Citizens in Fairfax County are cynical about land use proceedings. You can’t blame them. There is hardly any citizen or public official who is not somehow involved with the omnipresent real estate industry.
The best medicine for cynicism is sunshine.
When a developer petitions for a land use change in Fairfax, our Zoning Ordinance requires a sworn oath disclosing whether anyone on the Planning Commission or Board has a financial interest in the applicant or in the project.
This oath is permitted under Virginia law, Section 15.2-2287, to make sure that public servants are kept honest. It is critical in today’s day and age where accusations regarding Supervisor conflicts of interest can lead to criminal indictments (hello Loudoun!)
Senate Bill 838, as passed by the Assembly, eviscerates these protections.
It does so by eliminating “contract purchaser” from the class of applicants who need to file oaths under Section 2287. This elimination makes the entire law useless.

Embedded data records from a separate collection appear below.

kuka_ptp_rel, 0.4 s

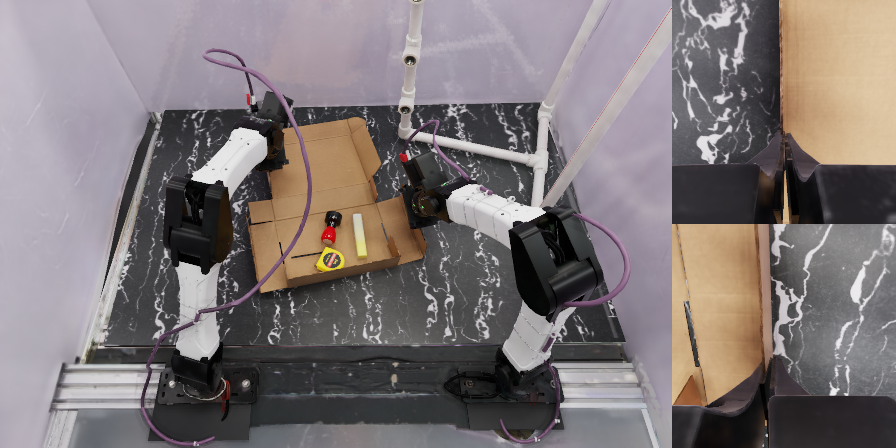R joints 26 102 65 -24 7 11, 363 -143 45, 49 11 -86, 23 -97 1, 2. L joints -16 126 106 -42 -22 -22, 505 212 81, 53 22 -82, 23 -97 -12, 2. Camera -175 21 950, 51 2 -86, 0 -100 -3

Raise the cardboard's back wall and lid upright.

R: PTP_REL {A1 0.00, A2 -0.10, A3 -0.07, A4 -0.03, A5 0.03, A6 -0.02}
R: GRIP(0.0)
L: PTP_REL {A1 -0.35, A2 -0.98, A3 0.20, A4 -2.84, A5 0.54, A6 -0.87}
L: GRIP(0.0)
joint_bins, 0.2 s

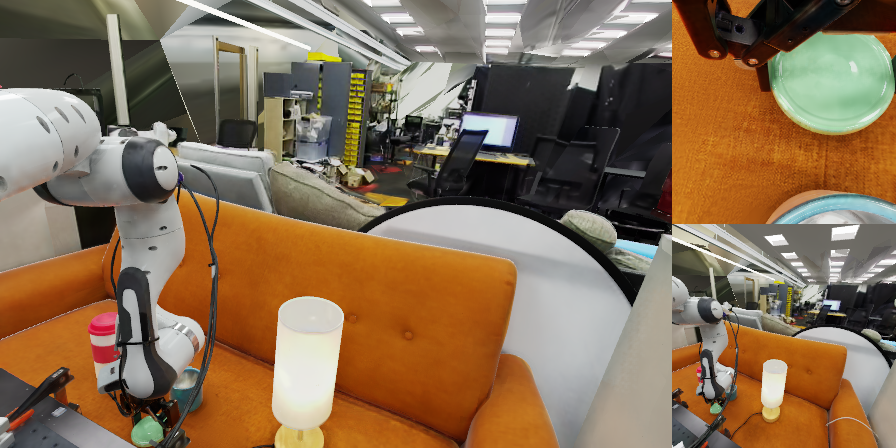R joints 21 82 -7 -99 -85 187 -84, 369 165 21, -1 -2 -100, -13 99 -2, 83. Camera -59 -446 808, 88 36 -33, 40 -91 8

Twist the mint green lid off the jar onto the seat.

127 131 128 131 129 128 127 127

Real estate developers are nearly always contract purchasers. It’s simple. A developer will not take title on land until its zoning application has been approved. Only then will the actual sale close.
By eliminating contract purchasers from required disclosures, Senate Bill 838 removes any accountability from those that stand to make millions on a successful rezoning or plan amendment. Does that make any sense?
The Governor has not yet signed Senate Bill 838. He shouldn’t. We need more sunshine in land use, not less.